M'incuneaì, lungo il mio percorso. fra una moltitudine di grotte, rocce appuntite ed insenature spioventi, ed un fiotto di luce filtrò fra quelle montagne mentre le colline degradavano fino a riva, rivestite da un tappeto di gelsomini.
La mia barca si adagiava su macchie e colori fauve, blu e bianco titanio, verdi cadmio, avvolti in controluce, da un'impalpabile e medianica nebbia mattutina.
Talvolta, da lontano intravvedevo l'amico Sterch, che nella sua canoa, portava con sé un orsetto ammaestrato, vera attrazione degli animalisti.
In quel luogo mi sentivo a contatto e più vicino a Dio.
Dopo circa 2 km, si potevano ammirare le fonti del Tolminka, ancor oggi meta di molti appassionati, per aver ispirato, con i suoi passaggi pericolanti, rovi intricati e strapiombi mozzafiato (come è testimoniato da un'insegna commemorativa), il sommo poeta Dante, nel suo “Inferno”.
Ad un tratto, avvertii una calma angosciante, il caldo era divenuto insopprimibile, respiravo a fatica.

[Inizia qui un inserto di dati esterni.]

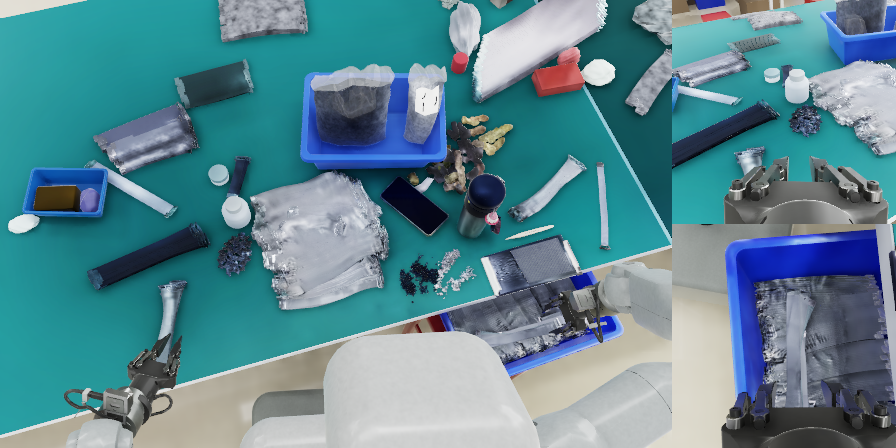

Improvvisamente, il sole sprezzante mi abbandonò e divenne buio, ed il vento, che accompagnava la mia anima in pena, cominciò ad ululare.
La mia barca si riempì d'acqua ed io giacqui curvo, raggomitolato su me stesso, i remi fra le braccia. I fulmini vibranti, cadevano come punte acuminate. Un lampo azzurrognolo mi abbagliò e tremai al frastono dei tuoni. Il rumore dell'eco si propagava minaccioso fra le montagne. La mia lingua, per effetto aerostatico, si prosciugò. I miei occhi, la sclera e la cornea persero il loro film lacrimale.
“E' GIUNTA LA MIA ORA!”, pensai. Poi, a squarciagola urlai:“ Sì, so di essere un peccatore, ma ti prego, per questa volta, salvami, Dio mio, o tu Papa Wojtyla, dammi un segno, perchè, sei stato, come Cristo un uomo, ed ora aiutami !
Ero ormai giunto al culmine della disperazione quando all'improvviso, dopo questa preghiera, i lampi si diradarono e si formarono dei nuvoloni pacifici, la pioggia cessò ed un forte sibilo di vento mi sfiorò, accarezzando le mie guance.
Ritornò il silenzio iniziale tra le acque colore asfalto. Ridestandomi da quel torpore lanciai un ultimo grido:
“Grazie Wojtyla, sei proprio forte, sei così forte che non mi hai nemmeno chiamato al cellulare!”